AAD may appear in isolation, but it is more often part of an autoimmune polyendocrine syndrome (APS) [4]. APS-1 is a rare monogenic disorder caused by mutations in the autoimmune regulator gene (AIRE) [4]. Clinical manifestations typically includes AAD, hypoparathyroidism, and chronic mucocutaneous candidiasis. Most cases of AAD however, present either as part of autoimmune polyendocrine syndrome type 2 (APS-2), or as isolated disease. In APS-2 the patient suffers from two or more organ specific autoimmune manifestations. Autoimmune thyroiditis with hypothyroidism, type-1 diabetes and vitamin B-12 deficiency secondary to autoimmune atrophic gastritis are the most frequent disorders in conjunction with AAD, but many other endocrine and non-endocrine diseases have been reported [1]. APS-2 is sometimes further subdivided according to phenotypic presentation into APS-3 and APS-4 [1].
AAD is most common in the Nordic countries, but it is still a rare disease with published prevalence estimates ranging from 14.4 per 100,000 in Norway to 22.1 per 100,000 in Iceland [5]. The prevalence in Sweden appears to be similar to that in Norway with one study identifying 1305 patients in a population of 9 million [6].
AAD without mutations in the AIRE gene does not follow Mendelian patterns of inheritance. It is multifactorial in origin and under influence of several genetic variants, only some of which have so far been mapped [7,8,9]. No environmental factors predisposing for AAD have been identified and the relative importance of environmental vs. genetic factors is unknown.

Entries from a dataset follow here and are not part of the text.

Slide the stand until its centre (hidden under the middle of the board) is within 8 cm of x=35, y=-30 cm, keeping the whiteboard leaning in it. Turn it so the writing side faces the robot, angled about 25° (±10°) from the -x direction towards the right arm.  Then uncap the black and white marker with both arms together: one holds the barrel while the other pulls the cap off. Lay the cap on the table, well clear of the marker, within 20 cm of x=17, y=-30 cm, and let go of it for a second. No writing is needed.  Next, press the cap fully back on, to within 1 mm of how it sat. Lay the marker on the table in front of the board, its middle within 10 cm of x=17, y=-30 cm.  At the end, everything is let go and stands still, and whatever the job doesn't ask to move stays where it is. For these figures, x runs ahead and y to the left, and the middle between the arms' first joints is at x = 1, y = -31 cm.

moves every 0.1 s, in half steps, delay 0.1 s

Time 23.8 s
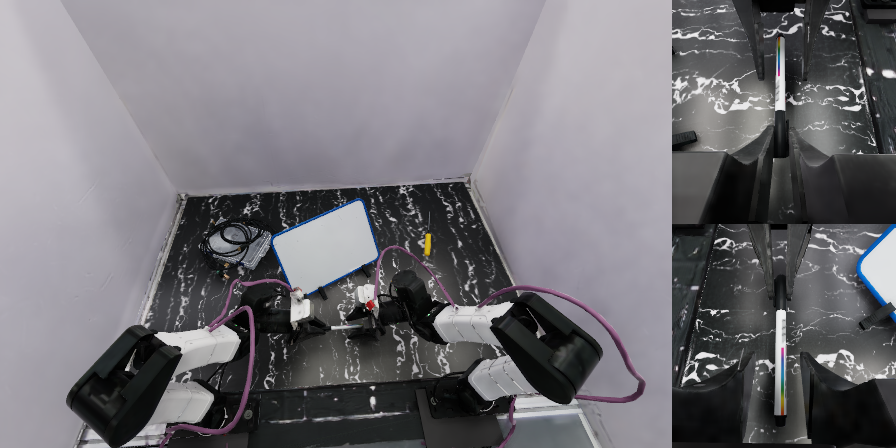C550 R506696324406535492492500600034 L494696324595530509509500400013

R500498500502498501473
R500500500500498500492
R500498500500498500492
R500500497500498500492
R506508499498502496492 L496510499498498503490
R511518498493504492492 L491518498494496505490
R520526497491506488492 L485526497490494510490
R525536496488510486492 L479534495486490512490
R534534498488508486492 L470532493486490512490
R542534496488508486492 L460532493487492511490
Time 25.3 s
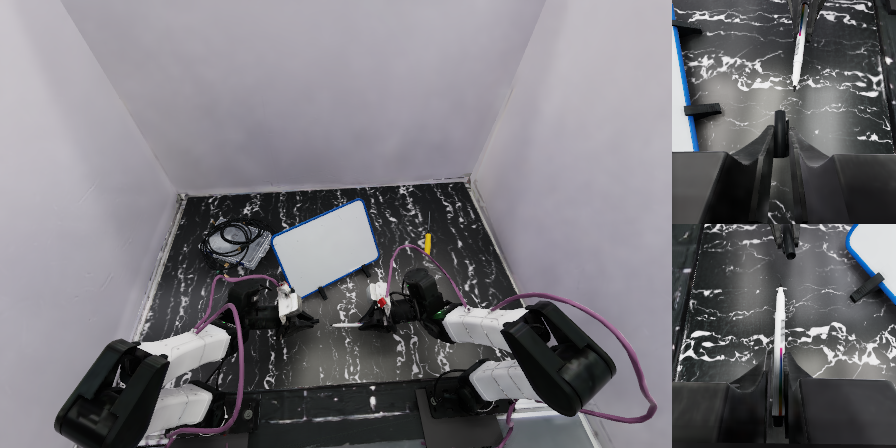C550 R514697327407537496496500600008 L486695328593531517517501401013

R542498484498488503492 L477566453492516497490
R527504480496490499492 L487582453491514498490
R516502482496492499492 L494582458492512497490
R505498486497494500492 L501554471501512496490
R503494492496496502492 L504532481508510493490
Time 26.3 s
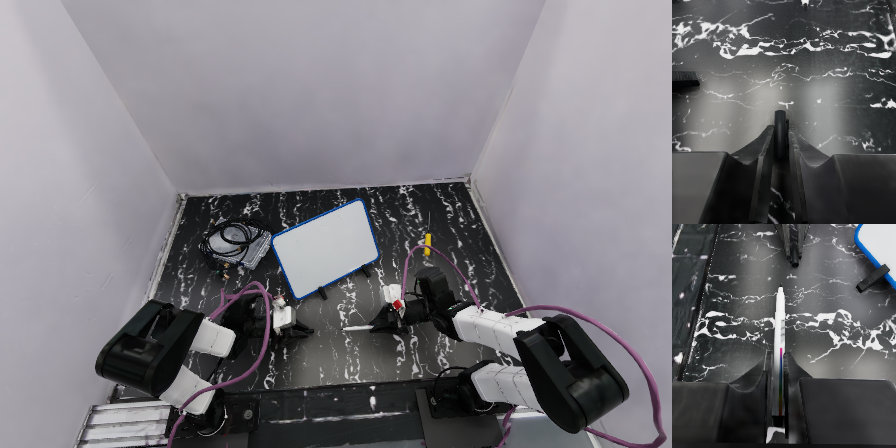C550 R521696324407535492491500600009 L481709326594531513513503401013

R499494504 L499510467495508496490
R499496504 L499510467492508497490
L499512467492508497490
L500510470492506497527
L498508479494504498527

Familial aggregation of AAD is evident from previous studies. In a cohort of 660 Norwegian patients with AAD, 10% had another family member (first to third-degree relative) with AAD [10] and in a Swedish study, 6.4% of the patients with AAD without APS-1 reported having a family member (sibling, parent, child, or relative) with AAD [11]. Published data on twins is limited to anecdotal case reports on identical twin concordance [12,13,14,15], and no formal studies evaluating the genetic influence on AAD have been performed to date. In this study, we aimed to investigate concordance and heritability for AAD in a large population-based twin cohort with high disease prevalence.
Subjects and methods
Registries
The Swedish Twin Registry (STR) is one of the world’s largest twin resources. It was started in 1961 and to date contains information on more than 194,000 individual twins born in Sweden between 1886 and 2007, with nationwide coverage (≈ 95%) since 1942. Zygosity has been determined for more than 75,000 twin pairs using a validated intra-pair similarity algorithm, DNA or opposite sex [16]. Biobank material including serum is available for 15,000 twins. The Swedish National Patient Register (NPR) contains inpatient information dating back to 1964, with nationwide coverage since 1987. It includes hospital admission dates, discharge dates, discharge codes and procedural coding for surgery classified according to the International Statistical Classification of Diseases (ICD). As of 2001 data on outpatient care are also included. The Prescribed Drug Register (PDR) collects data on all prescription drugs dispensed in Sweden from July 2005 onwards.
Serologic testing
A full-length cDNA clone was used to manufacture 35S-radiolabeled 21-hydroxylase antigen with the TNT system (Promega). This was subsequently immunoprecipitated with patient sera. Blood donors served as negative controls and sera from APS-1 patients with known strong reactivity to 21-hydroxylase were used as positive controls. Radioactivity was measured using a liquid scintillation counter (Wallac 1450 MicroBeta, Perkin-Elmer). The cutoff value was set to obtain maximal accuracy, based on the results from a recent inter-laboratory study[17].
Study population
By combining information from the STR and the NPR, we could retrieve health records on 112,100 twins of known zygosity. Twins diagnosed with Addison’s disease (ICD-7: 274.40, ICD-8: 255.10, ICD-9: 255E, ICD-10: E27.1, E27.2) from 1964 to 2012 were identified in the NPR. To rule out adrenal failure from causes other than AAD, as well as monogenic AAD, patients with diagnoses of (1) any pituitary disease or Cushing’s syndrome, (2) neoplasm of the adrenal glands, (3) adrenogenital disorders, (4) adrenoleukodystrophy, (5) drug-induced adrenocortical insufficiency, (6) adrenal hemorrhage or infarction, (7) unspecified adrenocortical insufficiency, (8) post procedural adrenocortical hypofunction, (9) tuberculosis, (10) HIV disease, (11) Waterhouse-Friderichsen syndrome or, (12) primary hypoparathyroidism were excluded (see Online Resource 1 for ICD-codes) To further improve accuracy, patients lacking multiple (≥2) dispensations of hydrocortisone or cortisone acetate (ATC H02AB09/H02AB10) in the PDR were excluded. Consequently, all patients deceased before the start of the PDR in July 2005 were excluded. For the remaining cohort, biobank serum samples were used when available if samples had been drawn after a diagnosis of Addison’s disease, for analysis of 21-OH autoantibodies. Individuals with positive titers were classified as having AAD and were subsequently included in the final patient cohort; twins with negative titers were considered as not having AAD and were therefore excluded from further analysis. For patients without biobank serum samples, multiple (≥2) dispensations of fludrocortisone (ATC H02AA02) were required for inclusion in the final cohort. The ascertainment process is outlined in Fig. 1.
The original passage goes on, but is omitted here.